An outbreak aboard the MV Hondius has been associated with several severe cases and international action; experts say public risk is low but awareness is essential

The recent cluster of severe respiratory illness on board the Dutch-flagged cruise ship MV Hondius has drawn attention from public-health authorities. Initial notifications were sent to the World Health Organization (WHO) on 2 May 2026, and by 4 May 2026 several cases had been identified and investigated.
Media reporting on 8 May 2026 noted an expanded count of cases, including reports that three British nationals were among those affected. Overall event reports indicate multiple fatalities and several confirmed or suspected infections associated with hantavirus, prompting coordinated international response measures.

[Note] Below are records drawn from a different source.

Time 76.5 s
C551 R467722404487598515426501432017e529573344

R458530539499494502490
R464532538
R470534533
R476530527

The vessel followed an itinerary from Ushuaia, Argentina, visiting remote sites such as mainland Antarctica, South Georgia, and islands including Tristan da Cunha, Saint Helena and Ascension. Passengers and crew span numerous nationalities. Medical evacuations, case isolation and laboratory testing have been carried out in several countries, with the National Institute for Communicable Diseases (NICD) of South Africa confirming at least one case by PCR on 2 May 2026.
WHO has described the situation as under active investigation and continues to assess public risk.

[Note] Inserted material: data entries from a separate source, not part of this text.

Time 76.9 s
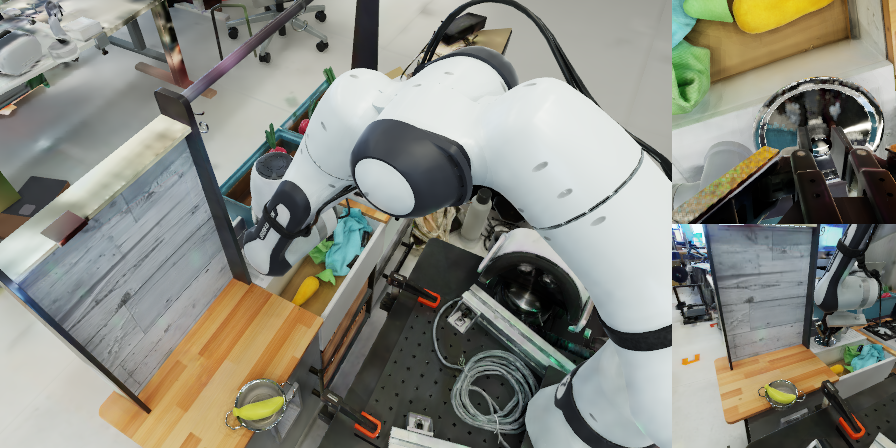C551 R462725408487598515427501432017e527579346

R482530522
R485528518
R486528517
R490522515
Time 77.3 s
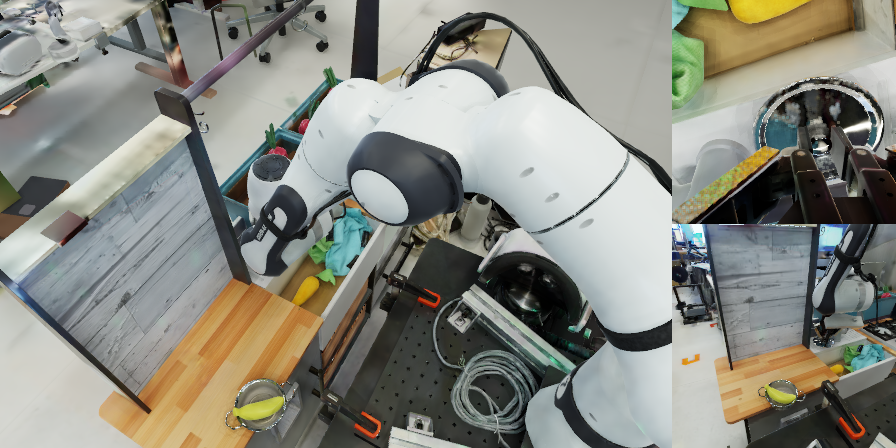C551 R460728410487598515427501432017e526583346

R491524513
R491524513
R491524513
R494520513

Clinical picture and what to watch for
Illness associated with these cases has typically begun with non-specific symptoms such as fever, myalgia and gastrointestinal upset, and in some people progressed rapidly to severe respiratory compromise. Health agencies describe the advanced disease as Hantavirus pulmonary syndrome (HPS) or Hantavirus cardiopulmonary syndrome (HCPS). For clarity, HPS refers to the severe respiratory manifestation that may include cough, shortness of breath, rapid onset of pulmonary oedema and shock. Symptoms commonly reported in the cluster include fever, headache, nausea, abdominal pain and a swift deterioration to pneumonia and acute respiratory distress in some cases.
Incubation and severity
According to public-health guidance, the time from exposure to symptom onset can vary. Typical onset occurs within two to four weeks, although reports indicate it may appear as early as one week or as late as eight weeks after exposure. Severity varies by viral species and region; case fatality rates differ widely worldwide. There is no proven antiviral or specific vaccine for most hantaviruses, so early supportive care in an intensive care setting remains the cornerstone of management for severe cases.

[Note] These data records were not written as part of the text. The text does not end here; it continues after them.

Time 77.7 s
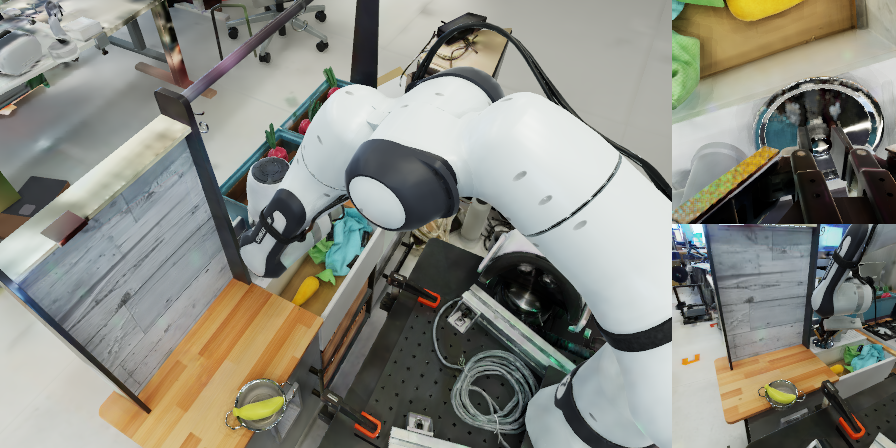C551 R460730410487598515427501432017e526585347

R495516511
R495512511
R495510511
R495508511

Transmission pathways and precautions
The primary source of human infection is contact with infected rodents or their excreta. In practical terms, transmission most often occurs when people inhale aerosolised particles contaminated with rodent urine, faeces or saliva, or when they touch contaminated surfaces and then touch their mouth or nose. Importantly, a specific species known as Andes virus has previously demonstrated rare instances of limited human-to-human transmission, typically after prolonged close contact. This possibility has influenced the cautious approach taken by authorities in the current event.
On-board and traveller hygiene measures
WHO and national teams recommend practical measures for passengers and crew: practice frequent hand hygiene, avoid activities that resuspend dust (for example, avoid dry sweeping), ensure adequate ventilation and maintain enhanced environmental cleaning. People with respiratory symptoms should self-isolate where possible, wear a medical mask if coughing, and notify ship medical staff immediately. Crew involved in sanitation should follow protective protocols to reduce exposure to potential rodent contamination.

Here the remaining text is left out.